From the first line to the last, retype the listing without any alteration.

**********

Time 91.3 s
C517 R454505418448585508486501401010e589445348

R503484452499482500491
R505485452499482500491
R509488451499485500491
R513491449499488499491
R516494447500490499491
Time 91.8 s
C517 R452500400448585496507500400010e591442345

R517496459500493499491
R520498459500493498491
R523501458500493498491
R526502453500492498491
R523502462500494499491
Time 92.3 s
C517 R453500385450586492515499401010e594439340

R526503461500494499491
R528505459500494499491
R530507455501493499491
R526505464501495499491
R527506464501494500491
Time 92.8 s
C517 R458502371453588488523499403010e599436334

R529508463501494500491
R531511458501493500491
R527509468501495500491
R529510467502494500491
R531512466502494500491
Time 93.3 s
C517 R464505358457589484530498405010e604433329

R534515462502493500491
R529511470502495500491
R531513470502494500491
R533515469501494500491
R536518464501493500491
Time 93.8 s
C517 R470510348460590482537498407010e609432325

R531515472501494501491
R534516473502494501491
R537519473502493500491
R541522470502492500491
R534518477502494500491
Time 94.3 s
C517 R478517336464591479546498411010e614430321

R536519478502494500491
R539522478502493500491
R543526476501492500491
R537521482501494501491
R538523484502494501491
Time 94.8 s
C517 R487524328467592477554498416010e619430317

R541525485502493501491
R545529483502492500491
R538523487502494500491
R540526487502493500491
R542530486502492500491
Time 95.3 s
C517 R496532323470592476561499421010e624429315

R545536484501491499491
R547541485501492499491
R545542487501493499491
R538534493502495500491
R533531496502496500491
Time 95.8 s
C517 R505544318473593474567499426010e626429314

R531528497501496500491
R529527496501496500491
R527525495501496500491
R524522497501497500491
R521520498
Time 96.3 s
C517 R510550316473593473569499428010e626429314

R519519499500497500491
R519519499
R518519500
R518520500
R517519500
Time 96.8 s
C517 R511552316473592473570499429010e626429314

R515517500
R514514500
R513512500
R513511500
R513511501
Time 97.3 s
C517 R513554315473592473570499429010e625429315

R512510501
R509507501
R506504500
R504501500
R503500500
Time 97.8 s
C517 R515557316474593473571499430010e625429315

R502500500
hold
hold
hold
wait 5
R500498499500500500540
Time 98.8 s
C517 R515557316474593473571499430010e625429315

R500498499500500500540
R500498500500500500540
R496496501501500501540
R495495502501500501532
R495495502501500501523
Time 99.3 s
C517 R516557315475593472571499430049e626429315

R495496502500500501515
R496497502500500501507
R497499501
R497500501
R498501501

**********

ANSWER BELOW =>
Time 91.3 s
C517 R454505418448585508486501401010e589445348

R503484452499482500491
R505485452499482500491
R509488451499485500491
R513491449499488499491
R516494447500490499491
Time 91.8 s
C517 R452500400448585496507500400010e591442345

R517496459500493499491
R520498459500493498491
R523501458500493498491
R526502453500492498491
R523502462500494499491
Time 92.3 s
C517 R453500385450586492515499401010e594439340

R526503461500494499491
R528505459500494499491
R530507455501493499491
R526505464501495499491
R527506464501494500491
Time 92.8 s
C517 R458502371453588488523499403010e599436334

R529508463501494500491
R531511458501493500491
R527509468501495500491
R529510467502494500491
R531512466502494500491
Time 93.3 s
C517 R464505358457589484530498405010e604433329

R534515462502493500491
R529511470502495500491
R531513470502494500491
R533515469501494500491
R536518464501493500491
Time 93.8 s
C517 R470510348460590482537498407010e609432325

R531515472501494501491
R534516473502494501491
R537519473502493500491
R541522470502492500491
R534518477502494500491
Time 94.3 s
C517 R478517336464591479546498411010e614430321

R536519478502494500491
R539522478502493500491
R543526476501492500491
R537521482501494501491
R538523484502494501491
Time 94.8 s
C517 R487524328467592477554498416010e619430317

R541525485502493501491
R545529483502492500491
R538523487502494500491
R540526487502493500491
R542530486502492500491
Time 95.3 s
C517 R496532323470592476561499421010e624429315

R545536484501491499491
R547541485501492499491
R545542487501493499491
R538534493502495500491
R533531496502496500491
Time 95.8 s
C517 R505544318473593474567499426010e626429314

R531528497501496500491
R529527496501496500491
R527525495501496500491
R524522497501497500491
R521520498
Time 96.3 s
C517 R510550316473593473569499428010e626429314

R519519499500497500491
R519519499
R518519500
R518520500
R517519500
Time 96.8 s
C517 R511552316473592473570499429010e626429314

R515517500
R514514500
R513512500
R513511500
R513511501
Time 97.3 s
C517 R513554315473592473570499429010e625429315

R512510501
R509507501
R506504500
R504501500
R503500500
Time 97.8 s
C517 R515557316474593473571499430010e625429315

R502500500
hold
hold
hold
wait 5
R500498499500500500540
Time 98.8 s
C517 R515557316474593473571499430010e625429315

R500498499500500500540
R500498500500500500540
R496496501501500501540
R495495502501500501532
R495495502501500501523
Time 99.3 s
C517 R516557315475593472571499430049e626429315

R495496502500500501515
R496497502500500501507
R497499501
R497500501
R498501501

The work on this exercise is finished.